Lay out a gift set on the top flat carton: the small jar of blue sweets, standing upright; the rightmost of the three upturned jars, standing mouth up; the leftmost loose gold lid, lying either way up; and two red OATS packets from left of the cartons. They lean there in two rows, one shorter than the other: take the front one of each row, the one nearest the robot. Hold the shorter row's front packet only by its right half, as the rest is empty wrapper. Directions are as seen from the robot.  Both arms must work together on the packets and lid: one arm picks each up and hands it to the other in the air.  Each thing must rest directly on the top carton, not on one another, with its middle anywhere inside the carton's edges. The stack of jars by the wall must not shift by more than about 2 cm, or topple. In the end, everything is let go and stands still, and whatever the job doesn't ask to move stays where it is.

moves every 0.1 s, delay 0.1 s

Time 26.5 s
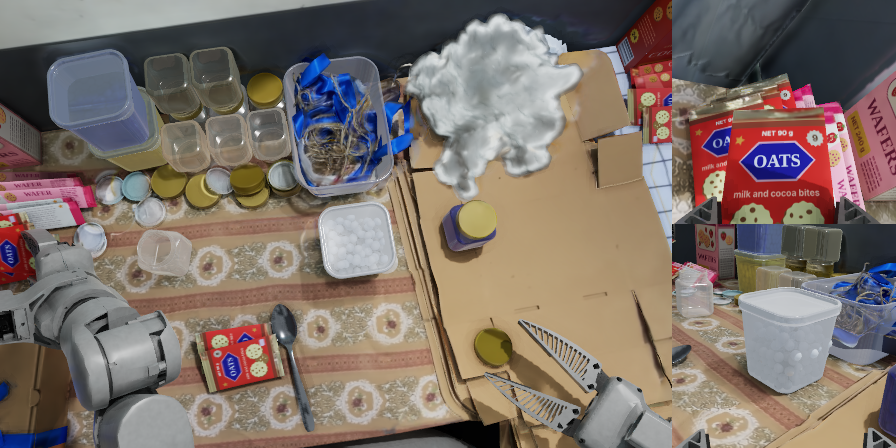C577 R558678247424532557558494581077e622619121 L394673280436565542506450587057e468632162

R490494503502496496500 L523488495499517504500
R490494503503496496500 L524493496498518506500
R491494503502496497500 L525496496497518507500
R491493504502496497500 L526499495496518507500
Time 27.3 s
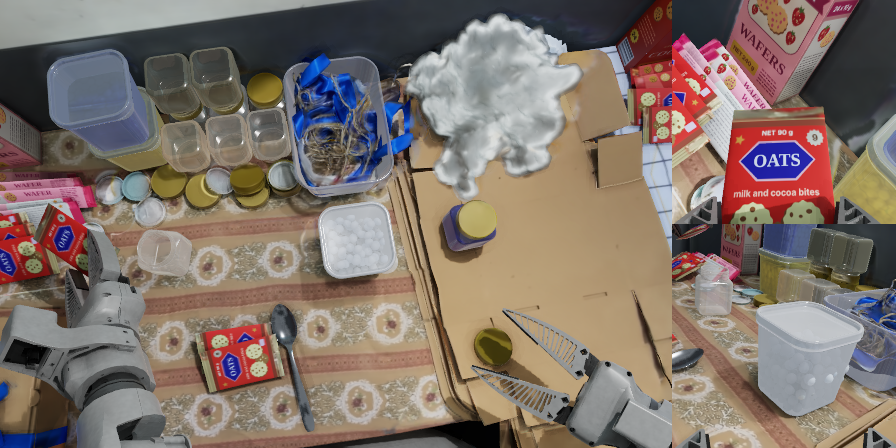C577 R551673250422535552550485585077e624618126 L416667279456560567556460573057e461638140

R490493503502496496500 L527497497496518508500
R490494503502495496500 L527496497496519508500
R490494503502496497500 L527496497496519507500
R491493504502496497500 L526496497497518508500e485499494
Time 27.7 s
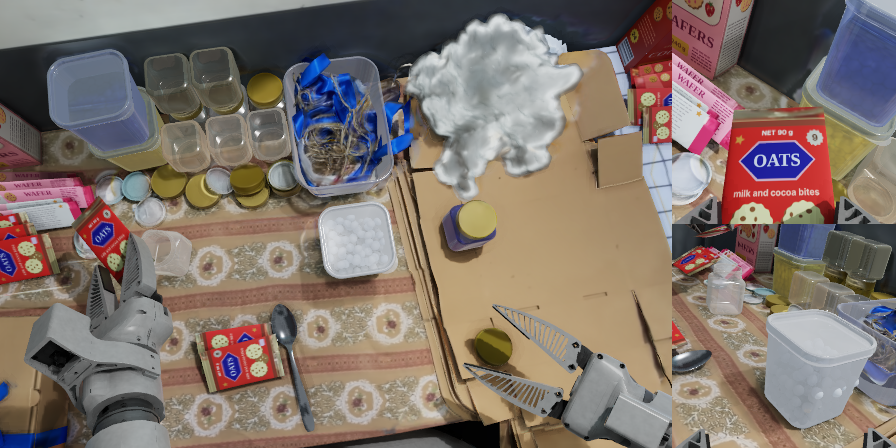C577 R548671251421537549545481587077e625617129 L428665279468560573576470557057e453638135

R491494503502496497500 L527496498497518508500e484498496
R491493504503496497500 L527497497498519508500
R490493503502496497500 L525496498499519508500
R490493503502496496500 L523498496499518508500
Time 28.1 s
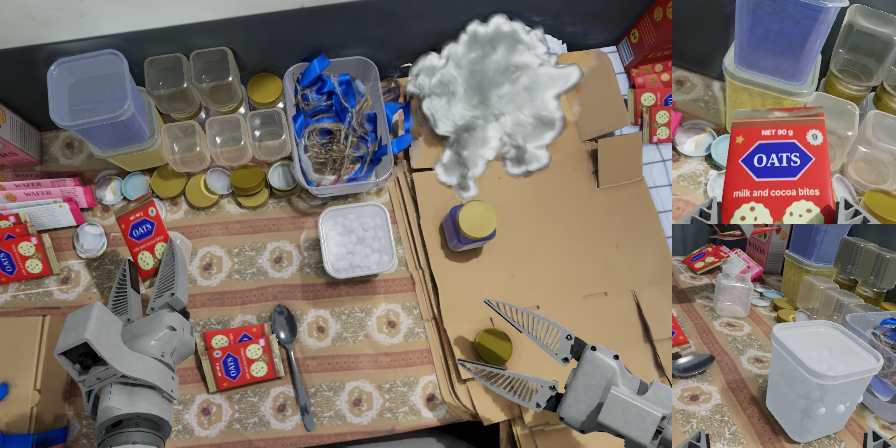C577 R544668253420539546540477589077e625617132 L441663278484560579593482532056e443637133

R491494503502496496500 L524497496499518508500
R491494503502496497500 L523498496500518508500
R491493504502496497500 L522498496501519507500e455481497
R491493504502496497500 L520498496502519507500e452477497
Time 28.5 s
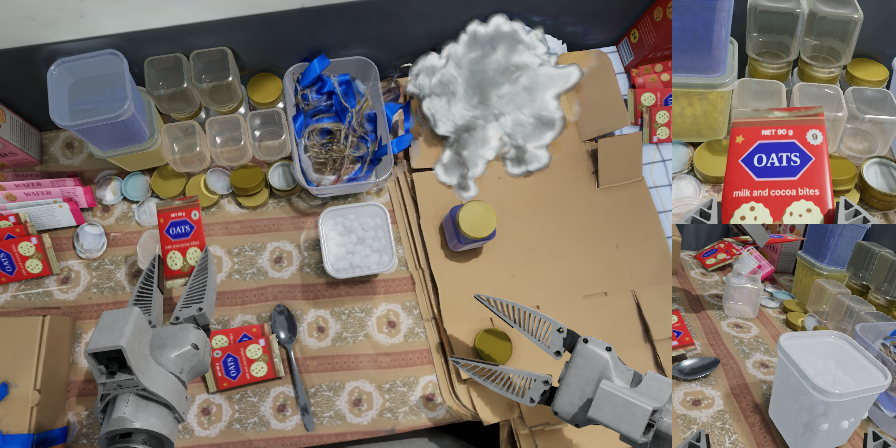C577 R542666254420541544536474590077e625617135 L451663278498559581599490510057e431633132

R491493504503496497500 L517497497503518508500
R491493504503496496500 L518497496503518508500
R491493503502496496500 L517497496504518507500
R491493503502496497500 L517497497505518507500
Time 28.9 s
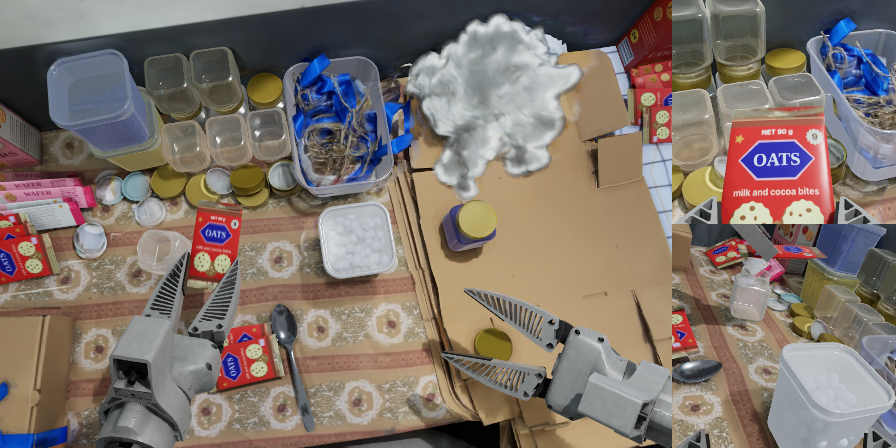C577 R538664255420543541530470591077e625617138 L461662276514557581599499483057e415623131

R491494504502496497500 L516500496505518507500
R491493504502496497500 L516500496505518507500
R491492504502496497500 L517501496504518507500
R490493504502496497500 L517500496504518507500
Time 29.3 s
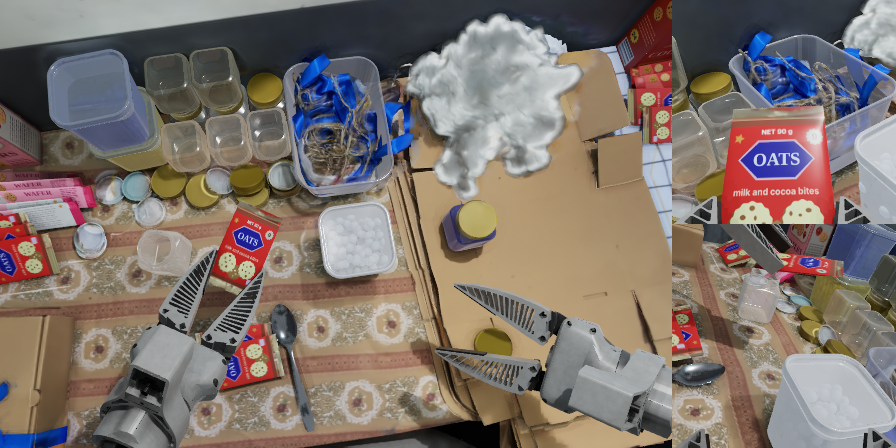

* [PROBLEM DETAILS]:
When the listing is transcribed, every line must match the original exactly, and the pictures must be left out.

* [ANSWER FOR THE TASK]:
Lay out a gift set on the top flat carton: the small jar of blue sweets, standing upright; the rightmost of the three upturned jars, standing mouth up; the leftmost loose gold lid, lying either way up; and two red OATS packets from left of the cartons. They lean there in two rows, one shorter than the other: take the front one of each row, the one nearest the robot. Hold the shorter row's front packet only by its right half, as the rest is empty wrapper. Directions are as seen from the robot.  Both arms must work together on the packets and lid: one arm picks each up and hands it to the other in the air.  Each thing must rest directly on the top carton, not on one another, with its middle anywhere inside the carton's edges. The stack of jars by the wall must not shift by more than about 2 cm, or topple. In the end, everything is let go and stands still, and whatever the job doesn't ask to move stays where it is.

moves every 0.1 s, delay 0.1 s

Time 26.5 s
C577 R558678247424532557558494581077e622619121 L394673280436565542506450587057e468632162

R490494503502496496500 L523488495499517504500
R490494503503496496500 L524493496498518506500
R491494503502496497500 L525496496497518507500
R491493504502496497500 L526499495496518507500
Time 27.3 s
C577 R551673250422535552550485585077e624618126 L416667279456560567556460573057e461638140

R490493503502496496500 L527497497496518508500
R490494503502495496500 L527496497496519508500
R490494503502496497500 L527496497496519507500
R491493504502496497500 L526496497497518508500e485499494
Time 27.7 s
C577 R548671251421537549545481587077e625617129 L428665279468560573576470557057e453638135

R491494503502496497500 L527496498497518508500e484498496
R491493504503496497500 L527497497498519508500
R490493503502496497500 L525496498499519508500
R490493503502496496500 L523498496499518508500
Time 28.1 s
C577 R544668253420539546540477589077e625617132 L441663278484560579593482532056e443637133

R491494503502496496500 L524497496499518508500
R491494503502496497500 L523498496500518508500
R491493504502496497500 L522498496501519507500e455481497
R491493504502496497500 L520498496502519507500e452477497
Time 28.5 s
C577 R542666254420541544536474590077e625617135 L451663278498559581599490510057e431633132

R491493504503496497500 L517497497503518508500
R491493504503496496500 L518497496503518508500
R491493503502496496500 L517497496504518507500
R491493503502496497500 L517497497505518507500
Time 28.9 s
C577 R538664255420543541530470591077e625617138 L461662276514557581599499483057e415623131

R491494504502496497500 L516500496505518507500
R491493504502496497500 L516500496505518507500
R491492504502496497500 L517501496504518507500
R490493504502496497500 L517500496504518507500
Time 29.3 s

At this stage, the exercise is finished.